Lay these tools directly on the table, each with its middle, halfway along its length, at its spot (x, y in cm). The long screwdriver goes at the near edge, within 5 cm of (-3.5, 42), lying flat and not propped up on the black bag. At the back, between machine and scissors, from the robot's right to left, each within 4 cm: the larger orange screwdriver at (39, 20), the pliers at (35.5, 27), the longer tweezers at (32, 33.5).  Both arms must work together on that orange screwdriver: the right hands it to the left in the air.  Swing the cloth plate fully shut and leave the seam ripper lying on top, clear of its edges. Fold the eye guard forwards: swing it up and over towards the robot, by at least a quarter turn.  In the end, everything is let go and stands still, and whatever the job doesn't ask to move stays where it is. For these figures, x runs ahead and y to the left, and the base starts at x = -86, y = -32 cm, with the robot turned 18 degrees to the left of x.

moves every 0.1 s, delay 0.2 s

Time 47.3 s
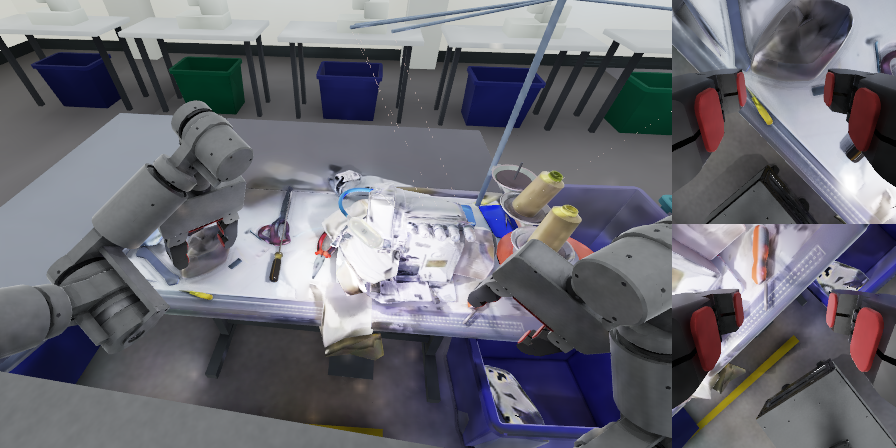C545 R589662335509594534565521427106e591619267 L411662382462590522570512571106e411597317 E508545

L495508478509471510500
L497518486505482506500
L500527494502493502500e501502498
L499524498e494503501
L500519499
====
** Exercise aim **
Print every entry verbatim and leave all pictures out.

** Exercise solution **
Lay these tools directly on the table, each with its middle, halfway along its length, at its spot (x, y in cm). The long screwdriver goes at the near edge, within 5 cm of (-3.5, 42), lying flat and not propped up on the black bag. At the back, between machine and scissors, from the robot's right to left, each within 4 cm: the larger orange screwdriver at (39, 20), the pliers at (35.5, 27), the longer tweezers at (32, 33.5).  Both arms must work together on that orange screwdriver: the right hands it to the left in the air.  Swing the cloth plate fully shut and leave the seam ripper lying on top, clear of its edges. Fold the eye guard forwards: swing it up and over towards the robot, by at least a quarter turn.  In the end, everything is let go and stands still, and whatever the job doesn't ask to move stays where it is. For these figures, x runs ahead and y to the left, and the base starts at x = -86, y = -32 cm, with the robot turned 18 degrees to the left of x.

moves every 0.1 s, delay 0.2 s

Time 47.3 s
C545 R589662335509594534565521427106e591619267 L411662382462590522570512571106e411597317 E508545

L495508478509471510500
L497518486505482506500
L500527494502493502500e501502498
L499524498e494503501
L500519499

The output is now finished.